J’ai eu très tôt eu la conviction qu’il fallait documenter l’impact de ce nouveau mode de pensée sur la science et l’utilisation des technologies. On pouvait penser que les scientifiques, notamment des disciplines expérimentales ou des mathématiques, etc. résisteraient à la « déconstruction » postmoderne. Or il n’en est rien !
Les manifestations de la pensée postmoderne sont multiples (théories « critiques », relecture de l’histoire, repentance pour les uns…, victimisation pour d’autres…). Le postmodernisme a profondément modifié les valeurs établies : le mérite a tendance à être remplacé par l’inclusion quasi obligatoire des supposées victimes d’un « patriarcat hétéronormé » et « raciste », la vertu cardinale de justice est déclinée sous différentes formes en référence auxdites victimes, l’« écologie » est devenue la nouvelle forme de lutte anti-capitaliste, etc.
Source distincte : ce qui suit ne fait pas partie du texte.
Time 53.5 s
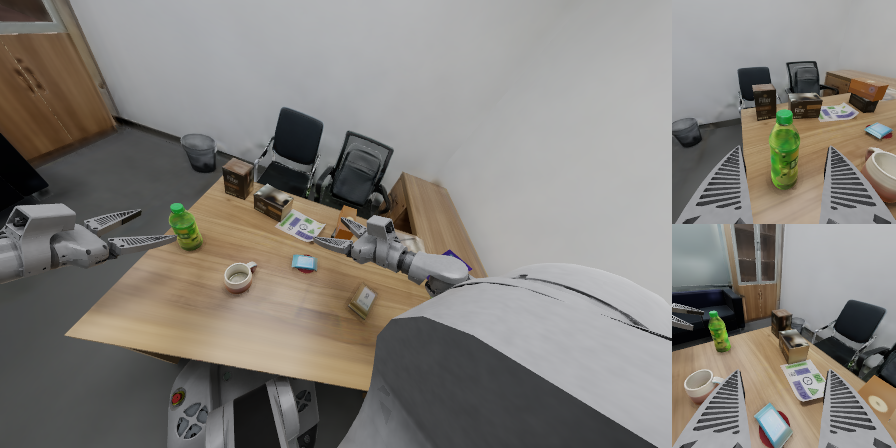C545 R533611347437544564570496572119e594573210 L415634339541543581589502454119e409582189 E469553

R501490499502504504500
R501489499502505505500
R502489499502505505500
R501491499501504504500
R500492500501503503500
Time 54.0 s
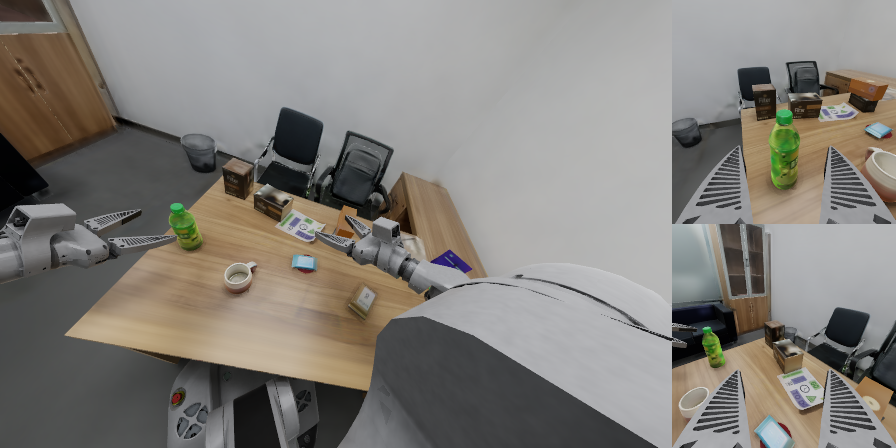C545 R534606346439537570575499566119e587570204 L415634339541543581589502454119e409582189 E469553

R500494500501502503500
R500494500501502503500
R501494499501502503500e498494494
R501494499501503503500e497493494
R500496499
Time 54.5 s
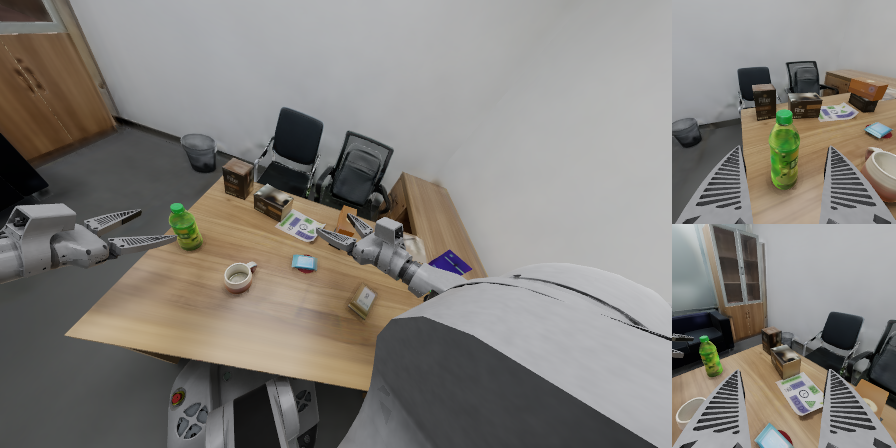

Le philosophe Jean-François Lyotard avait défini le postmodernisme comme « l’incrédulité à l’égard des métarécits ». Parmi ces Grands Récits figure celui des Lumières, qui fait de l’histoire de l’humanité un long chemin vers l’émancipation. Je montre dans la postface de mon dernier livre que le postmodernisme n’a pas supprimé la foi, les dogmes, ni les mythes, mais les a reconfigurés dans des nouveaux récits. Et que tous les affrontements idéologiques et politiques caractéristiques de cette ère postmoderne ont un impact sur la science.
_______________
* Marcel Kuntz est biologiste, directeur de recherche au CNRS, enseignant à l’Université Grenoble-Alpes, et Médaille d’Or 2017 de l’Académie d’Agriculture de France. Son dernier ouvrage : De la déconstruction au wokisme. La science menacée (VA Editions). Ses écrits ne représentent pas une position officielle de ses employeurs.